This post is part of a virtual book tour organized by Goddess Fish Promotions. Brenda Marie Smith will be awarding a $50 Amazon or Barnes and Noble GC to a randomly drawn winner via rafflecopter during the tour. Click on the tour banner to see the other stops on the tour.

Settings for Stories are Critical

The setting for a novel can be as important as any character. Climate, weather, and culture will affect character behavior every day; it can even influence their dispositions and moods.

Imagine, for instance, that you’re living through an apocalypse in Texas with no electricity. How will you feel when the temperature reaches one hundred degrees day after day and only falls to eight-five at night? You have to work long hours in the blistering sun to grow food that withers in the heat. You have no air conditioners; you don’t even have a fan except one you power with your hand. You are short on water so you can’t sufficiently hydrate yourself or dunk your head in a bucket to cool down.

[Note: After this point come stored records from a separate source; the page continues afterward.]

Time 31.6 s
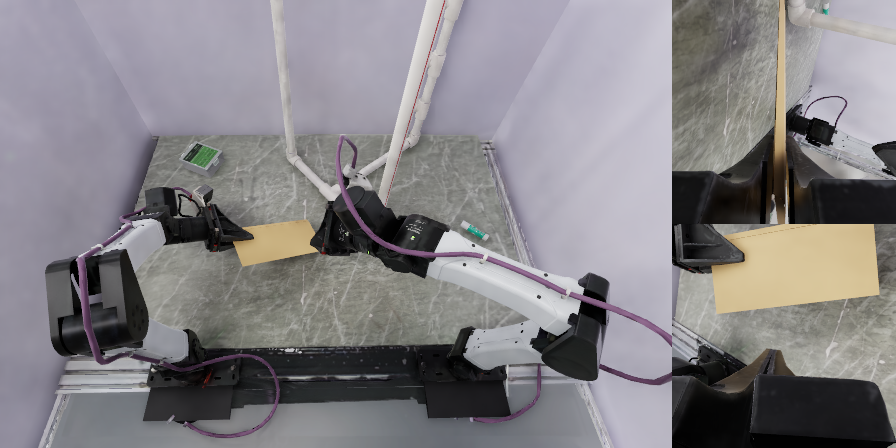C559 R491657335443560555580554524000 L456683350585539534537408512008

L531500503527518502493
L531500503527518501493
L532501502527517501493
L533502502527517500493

You need that water for drinking and cooking and fighting germs. The circumstances would make me pretty darned cranky or despondent—or both.

But if you were in a similar situation in, say, northern Canada in the winter, character concerns would be entirely different—trying to stay warm, melting snow for your water, a short growing season for your crops. When the snows melt, you might have too much water on your hands.

Or if you lived somewhere that didn’t have electricity and running water to begin with, you might not be affected at all by a solar pulse that fries the grid and causes the cars to no longer run. On an island paradise, you might not even care.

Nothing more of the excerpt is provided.